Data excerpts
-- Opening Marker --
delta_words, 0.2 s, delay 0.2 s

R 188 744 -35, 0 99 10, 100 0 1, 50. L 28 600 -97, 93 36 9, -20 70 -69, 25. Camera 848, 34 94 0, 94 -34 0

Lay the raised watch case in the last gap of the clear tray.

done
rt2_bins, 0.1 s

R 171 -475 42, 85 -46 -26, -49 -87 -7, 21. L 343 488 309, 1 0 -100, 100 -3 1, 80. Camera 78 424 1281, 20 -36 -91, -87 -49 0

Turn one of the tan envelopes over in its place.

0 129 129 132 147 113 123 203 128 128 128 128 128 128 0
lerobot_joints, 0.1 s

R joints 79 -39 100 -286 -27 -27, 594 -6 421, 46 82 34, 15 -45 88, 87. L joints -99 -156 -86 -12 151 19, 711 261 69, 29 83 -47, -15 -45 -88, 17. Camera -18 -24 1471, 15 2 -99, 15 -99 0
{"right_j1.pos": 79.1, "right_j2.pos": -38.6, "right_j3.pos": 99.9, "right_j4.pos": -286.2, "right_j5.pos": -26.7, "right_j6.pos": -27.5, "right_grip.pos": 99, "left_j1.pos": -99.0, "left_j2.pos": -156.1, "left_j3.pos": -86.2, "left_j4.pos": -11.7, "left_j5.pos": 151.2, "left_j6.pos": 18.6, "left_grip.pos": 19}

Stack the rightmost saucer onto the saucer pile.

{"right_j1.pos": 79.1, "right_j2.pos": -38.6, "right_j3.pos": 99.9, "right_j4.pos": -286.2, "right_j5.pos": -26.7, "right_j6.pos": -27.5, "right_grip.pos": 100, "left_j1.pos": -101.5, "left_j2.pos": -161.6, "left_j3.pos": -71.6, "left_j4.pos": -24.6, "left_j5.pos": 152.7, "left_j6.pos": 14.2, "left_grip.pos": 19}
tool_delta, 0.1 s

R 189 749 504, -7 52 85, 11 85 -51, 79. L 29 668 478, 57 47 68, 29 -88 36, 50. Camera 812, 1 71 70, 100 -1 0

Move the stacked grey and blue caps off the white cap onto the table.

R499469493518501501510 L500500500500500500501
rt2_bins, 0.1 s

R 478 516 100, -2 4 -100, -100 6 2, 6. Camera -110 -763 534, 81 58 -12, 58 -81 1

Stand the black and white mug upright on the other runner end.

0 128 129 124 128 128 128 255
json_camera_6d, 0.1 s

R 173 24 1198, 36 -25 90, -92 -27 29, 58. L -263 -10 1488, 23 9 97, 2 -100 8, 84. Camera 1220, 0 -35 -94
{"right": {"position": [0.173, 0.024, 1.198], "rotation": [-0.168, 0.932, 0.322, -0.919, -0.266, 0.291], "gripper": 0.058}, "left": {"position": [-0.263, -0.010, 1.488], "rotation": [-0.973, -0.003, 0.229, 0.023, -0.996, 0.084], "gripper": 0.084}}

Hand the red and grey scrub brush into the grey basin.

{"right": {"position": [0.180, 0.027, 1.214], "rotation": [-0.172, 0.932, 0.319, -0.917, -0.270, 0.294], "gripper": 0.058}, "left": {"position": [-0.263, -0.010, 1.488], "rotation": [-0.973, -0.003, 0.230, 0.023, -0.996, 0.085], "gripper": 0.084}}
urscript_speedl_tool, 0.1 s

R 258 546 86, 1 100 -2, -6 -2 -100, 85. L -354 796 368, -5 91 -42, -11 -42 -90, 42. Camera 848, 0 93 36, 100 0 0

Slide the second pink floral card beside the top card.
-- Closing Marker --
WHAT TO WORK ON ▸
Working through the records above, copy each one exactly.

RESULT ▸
delta_words, 0.2 s, delay 0.2 s

R 188 744 -35, 0 99 10, 100 0 1, 50. L 28 600 -97, 93 36 9, -20 70 -69, 25. Camera 848, 34 94 0, 94 -34 0

Lay the raised watch case in the last gap of the clear tray.

done
rt2_bins, 0.1 s

R 171 -475 42, 85 -46 -26, -49 -87 -7, 21. L 343 488 309, 1 0 -100, 100 -3 1, 80. Camera 78 424 1281, 20 -36 -91, -87 -49 0

Turn one of the tan envelopes over in its place.

0 129 129 132 147 113 123 203 128 128 128 128 128 128 0
lerobot_joints, 0.1 s

R joints 79 -39 100 -286 -27 -27, 594 -6 421, 46 82 34, 15 -45 88, 87. L joints -99 -156 -86 -12 151 19, 711 261 69, 29 83 -47, -15 -45 -88, 17. Camera -18 -24 1471, 15 2 -99, 15 -99 0
{"right_j1.pos": 79.1, "right_j2.pos": -38.6, "right_j3.pos": 99.9, "right_j4.pos": -286.2, "right_j5.pos": -26.7, "right_j6.pos": -27.5, "right_grip.pos": 99, "left_j1.pos": -99.0, "left_j2.pos": -156.1, "left_j3.pos": -86.2, "left_j4.pos": -11.7, "left_j5.pos": 151.2, "left_j6.pos": 18.6, "left_grip.pos": 19}

Stack the rightmost saucer onto the saucer pile.

{"right_j1.pos": 79.1, "right_j2.pos": -38.6, "right_j3.pos": 99.9, "right_j4.pos": -286.2, "right_j5.pos": -26.7, "right_j6.pos": -27.5, "right_grip.pos": 100, "left_j1.pos": -101.5, "left_j2.pos": -161.6, "left_j3.pos": -71.6, "left_j4.pos": -24.6, "left_j5.pos": 152.7, "left_j6.pos": 14.2, "left_grip.pos": 19}
tool_delta, 0.1 s

R 189 749 504, -7 52 85, 11 85 -51, 79. L 29 668 478, 57 47 68, 29 -88 36, 50. Camera 812, 1 71 70, 100 -1 0

Move the stacked grey and blue caps off the white cap onto the table.

R499469493518501501510 L500500500500500500501
rt2_bins, 0.1 s

R 478 516 100, -2 4 -100, -100 6 2, 6. Camera -110 -763 534, 81 58 -12, 58 -81 1

Stand the black and white mug upright on the other runner end.

0 128 129 124 128 128 128 255
json_camera_6d, 0.1 s

R 173 24 1198, 36 -25 90, -92 -27 29, 58. L -263 -10 1488, 23 9 97, 2 -100 8, 84. Camera 1220, 0 -35 -94
{"right": {"position": [0.173, 0.024, 1.198], "rotation": [-0.168, 0.932, 0.322, -0.919, -0.266, 0.291], "gripper": 0.058}, "left": {"position": [-0.263, -0.010, 1.488], "rotation": [-0.973, -0.003, 0.229, 0.023, -0.996, 0.084], "gripper": 0.084}}

Hand the red and grey scrub brush into the grey basin.

{"right": {"position": [0.180, 0.027, 1.214], "rotation": [-0.172, 0.932, 0.319, -0.917, -0.270, 0.294], "gripper": 0.058}, "left": {"position": [-0.263, -0.010, 1.488], "rotation": [-0.973, -0.003, 0.230, 0.023, -0.996, 0.085], "gripper": 0.084}}
urscript_speedl_tool, 0.1 s

R 258 546 86, 1 100 -2, -6 -2 -100, 85. L -354 796 368, -5 91 -42, -11 -42 -90, 42. Camera 848, 0 93 36, 100 0 0

Slide the second pink floral card beside the top card.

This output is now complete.